Kwanzaa Culinarians

Recipes and Food Stories from the African Diaspora

Umoja: Feed the Resistance by Julia Turshen

While I didn’t grow up celebrating Kwanzaa, the Umoja principle rings true for me. The idea of unity, of building a community that holds together, is what I try to do in my work as a cookbook author and, honestly, in my work as a human being. Unity and community building requires tools, requires glue and string and mortar to keep everything connected. Food is the best tool I know to achieve this. It brings us around tables, it grounds everyone, it sustains and supports and, remarkably, it allows us to share ourselves with everyone we feed. Food is where we are most vulnerable and also where we can be most supportive.

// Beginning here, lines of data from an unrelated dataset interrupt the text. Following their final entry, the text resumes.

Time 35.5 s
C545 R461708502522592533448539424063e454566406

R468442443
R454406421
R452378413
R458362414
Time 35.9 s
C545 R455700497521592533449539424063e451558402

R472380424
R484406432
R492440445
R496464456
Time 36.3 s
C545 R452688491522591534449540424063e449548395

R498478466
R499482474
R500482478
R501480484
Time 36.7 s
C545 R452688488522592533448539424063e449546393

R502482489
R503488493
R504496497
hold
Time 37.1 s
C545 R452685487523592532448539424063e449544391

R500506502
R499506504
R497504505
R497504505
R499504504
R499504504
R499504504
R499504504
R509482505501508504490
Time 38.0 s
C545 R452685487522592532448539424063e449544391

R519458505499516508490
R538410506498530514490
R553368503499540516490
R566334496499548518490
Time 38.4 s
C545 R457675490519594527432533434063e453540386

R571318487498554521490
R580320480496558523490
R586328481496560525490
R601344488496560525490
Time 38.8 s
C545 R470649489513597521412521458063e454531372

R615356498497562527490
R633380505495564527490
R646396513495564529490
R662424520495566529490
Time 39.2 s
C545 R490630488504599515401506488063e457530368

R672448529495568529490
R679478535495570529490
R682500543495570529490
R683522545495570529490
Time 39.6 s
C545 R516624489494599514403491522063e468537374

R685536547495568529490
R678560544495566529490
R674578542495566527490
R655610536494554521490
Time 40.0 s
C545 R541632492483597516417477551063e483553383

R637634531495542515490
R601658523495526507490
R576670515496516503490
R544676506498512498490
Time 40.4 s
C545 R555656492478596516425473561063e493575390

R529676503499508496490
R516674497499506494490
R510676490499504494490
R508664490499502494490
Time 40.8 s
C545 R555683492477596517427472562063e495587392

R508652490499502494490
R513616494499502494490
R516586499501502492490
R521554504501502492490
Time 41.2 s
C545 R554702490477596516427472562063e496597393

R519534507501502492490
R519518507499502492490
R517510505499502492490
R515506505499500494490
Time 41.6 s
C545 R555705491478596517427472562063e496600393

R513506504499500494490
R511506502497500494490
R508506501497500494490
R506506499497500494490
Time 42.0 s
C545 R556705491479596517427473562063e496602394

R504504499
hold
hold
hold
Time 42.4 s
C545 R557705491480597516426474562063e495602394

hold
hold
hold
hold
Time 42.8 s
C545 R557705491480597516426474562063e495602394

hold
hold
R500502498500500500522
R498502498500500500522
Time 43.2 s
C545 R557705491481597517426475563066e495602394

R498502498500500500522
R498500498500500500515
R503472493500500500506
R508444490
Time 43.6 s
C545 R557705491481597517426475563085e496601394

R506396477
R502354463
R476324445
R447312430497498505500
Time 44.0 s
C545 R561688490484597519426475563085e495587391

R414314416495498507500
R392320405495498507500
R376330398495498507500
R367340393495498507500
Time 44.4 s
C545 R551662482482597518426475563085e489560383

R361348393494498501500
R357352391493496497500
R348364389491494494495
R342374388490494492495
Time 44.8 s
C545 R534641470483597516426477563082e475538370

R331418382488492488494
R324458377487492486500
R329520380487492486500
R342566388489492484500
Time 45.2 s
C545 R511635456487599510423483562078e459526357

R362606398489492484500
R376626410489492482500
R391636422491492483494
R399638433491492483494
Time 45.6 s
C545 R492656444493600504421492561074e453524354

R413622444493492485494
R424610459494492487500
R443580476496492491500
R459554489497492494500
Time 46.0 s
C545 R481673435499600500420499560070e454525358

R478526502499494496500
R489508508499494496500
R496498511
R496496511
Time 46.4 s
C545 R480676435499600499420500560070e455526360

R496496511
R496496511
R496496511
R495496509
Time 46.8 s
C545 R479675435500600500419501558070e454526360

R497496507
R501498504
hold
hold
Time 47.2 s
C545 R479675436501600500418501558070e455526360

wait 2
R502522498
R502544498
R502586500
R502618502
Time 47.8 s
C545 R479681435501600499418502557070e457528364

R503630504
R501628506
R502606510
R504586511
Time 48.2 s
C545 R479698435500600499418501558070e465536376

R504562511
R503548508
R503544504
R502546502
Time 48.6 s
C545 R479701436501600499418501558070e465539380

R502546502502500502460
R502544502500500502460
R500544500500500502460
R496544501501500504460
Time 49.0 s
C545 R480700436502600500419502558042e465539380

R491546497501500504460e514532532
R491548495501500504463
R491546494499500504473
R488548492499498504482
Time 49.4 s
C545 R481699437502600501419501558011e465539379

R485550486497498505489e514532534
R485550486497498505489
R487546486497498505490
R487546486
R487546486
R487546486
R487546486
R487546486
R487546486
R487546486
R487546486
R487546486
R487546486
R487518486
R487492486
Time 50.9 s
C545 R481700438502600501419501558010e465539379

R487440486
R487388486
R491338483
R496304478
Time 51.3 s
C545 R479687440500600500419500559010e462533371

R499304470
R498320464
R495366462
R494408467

The Umoja principle is, in hindsight, what inspired me to put together my latest book Feed the Resistance. The book is from a community and it’s meant to help nourish and build other communities. It has over twenty contributors and every recipe, essay, and list is about ways to get involved in your community.

Photo by Julia Turshen

One of the ways I get involved with my own community is volunteering weekly with my wife Grace at an organization called Angel Food East in Kingston, New York near where we live. We cook and deliver homemade meals for clients in our area who are homebound with chronic illness. One of the things I make most often at Angel Food East is an easy bread pudding both as a way to use up the leftover bread we always seem to have and to give something sweet and comforting to our clients. I included the recipe in Feed the Resistance because it’s affordable, easy to make for a large crowd, and is basically like a hug in dessert form. It’s also a reminder that showing up regularly for the people around you is so important and food is a very easy way to do that.

Photo by Julia Turshen

Recipe excerpted with permission from Chronicle Books.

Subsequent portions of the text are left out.